Has anyone tried this or have any ideas on how Whisper could be integrated with Asterisk in a similar manner? If there are any existing projects or approaches, I’d appreciate any pointers!
Thanks for your positive news.
I think the Python script is the least of the problems, but how can I send the live audio stream to my Python script via the dial plan?
You can either write an AEAP implementation using its protocol if all you want is text to speech, or you write an ARI application using external media if you want to do more.
Ouweia, I can’t do C++ and I believe AEAP is written in C++. There are already Python scripts for OpenAI Whisper for live audio, but I need to figure out how to make Asterisk send the live audio to the script. Maybe I’ll find a solution to rewrite the existing AEAP script, as you already suggested. I’ll ask in the OpenAI forum and once I have a solution, I will of course share it in this post. I wish you a pleasant day. Best regards from Germany!
AEAP isn’t “written in C++”. AEAP is a defined protocol[1] between Asterisk and an outside application that can be in any language. The example we provide is in Javascript.
Thank you for your correction. I just checked, and I think the provider.js needs to be adapted for WhisperLive. However, I’ll need to dig deeper into it to figure it out. I wanted to use VOSK, but it requires a huge amount of resources, and my server’s RAM isn’t sufficient for it. Google STT is all well and good, but I’m looking for a local solution that doesn’t rely on an external provider.
The problem is that I only have 1GB of memory, and Asterisk is already running on the server. Only short sentences need to be recognized, which should not be longer than 10-15 seconds.
Can you provide me with an example of a Dialplan using AudioSockets and VOSK?
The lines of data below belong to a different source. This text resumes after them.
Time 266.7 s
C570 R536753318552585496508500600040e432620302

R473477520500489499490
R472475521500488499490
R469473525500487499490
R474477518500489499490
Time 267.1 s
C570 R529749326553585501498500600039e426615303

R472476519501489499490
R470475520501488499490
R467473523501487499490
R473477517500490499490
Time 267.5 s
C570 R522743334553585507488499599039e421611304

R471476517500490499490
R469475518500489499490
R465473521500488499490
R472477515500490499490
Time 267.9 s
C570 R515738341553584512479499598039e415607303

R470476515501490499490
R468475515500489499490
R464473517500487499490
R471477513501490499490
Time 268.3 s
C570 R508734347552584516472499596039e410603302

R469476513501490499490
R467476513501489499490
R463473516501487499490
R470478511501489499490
OpenAI Whisper does not natively support streaming audio input. So you have to send OpenAI a recording file.
I have done this type of thing 3 different ways, and they all work, although one of them was not using OpenAI because of the lack of streaming capability. How you do it just depends on your specific application. If you want to stream the audio real-time, OpenAI is probably not the best choice for your situation. Although you can chunk the audio into small segments and send them sequentially, there are better services if you want to do real-time streaming though. If you want to do that, I’d suggest you do it using ARI with an external media channel to get the audio into your app. That is the best method I believe because you can also stream TTS back to Asterisk then also, but for a simple application using any script to send the recording file to OpenAI will work. One use case I have done is just transcribing voicemail, and I send the file for transcription via an AGI script called in a hangup handler.
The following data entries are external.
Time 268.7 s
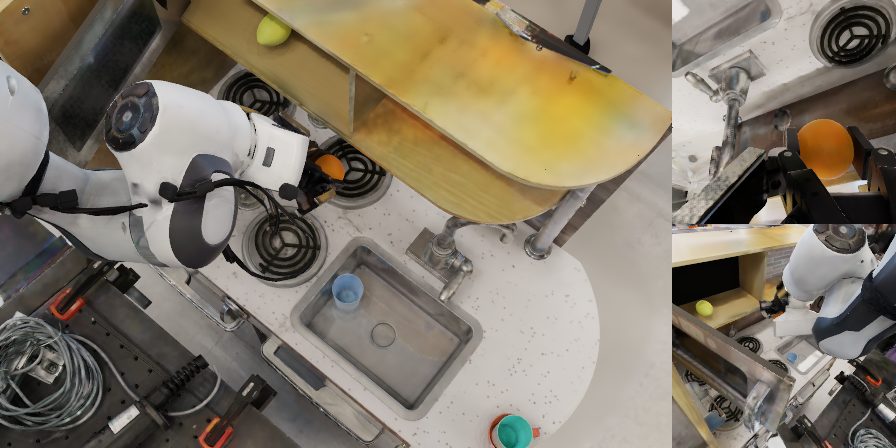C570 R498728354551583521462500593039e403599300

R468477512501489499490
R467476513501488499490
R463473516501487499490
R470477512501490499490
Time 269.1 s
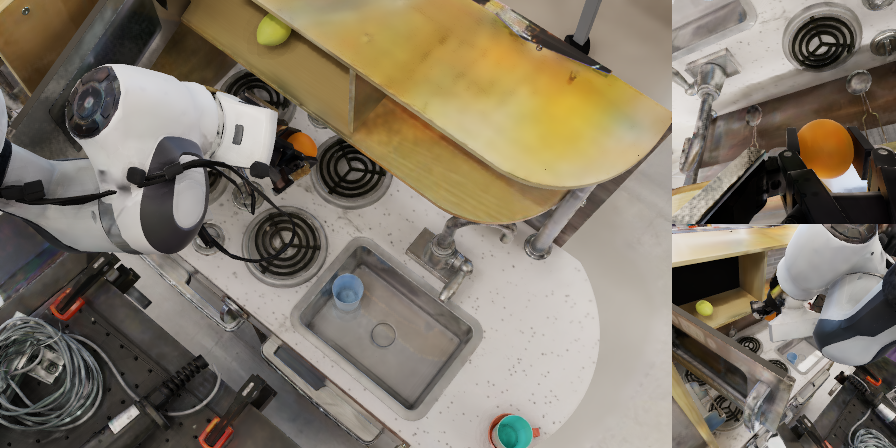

“I can’t” really means I can’t. It wasn’t just an objection to sharing it puclicly in the forum. I don’t own the code since I wrote it as an employee. Besides it’s in Go, not Python.
Sorry. Not everyone can share their code. My point in responding was to point out you don’t have to overly complicate it. Depending on your specific needs it could be very simple, as in about 5-6 lines of code. If you need to stream the audio it is much more complicated and in that scenario you have to overcome that OpenAI doesn’t accept audio streams.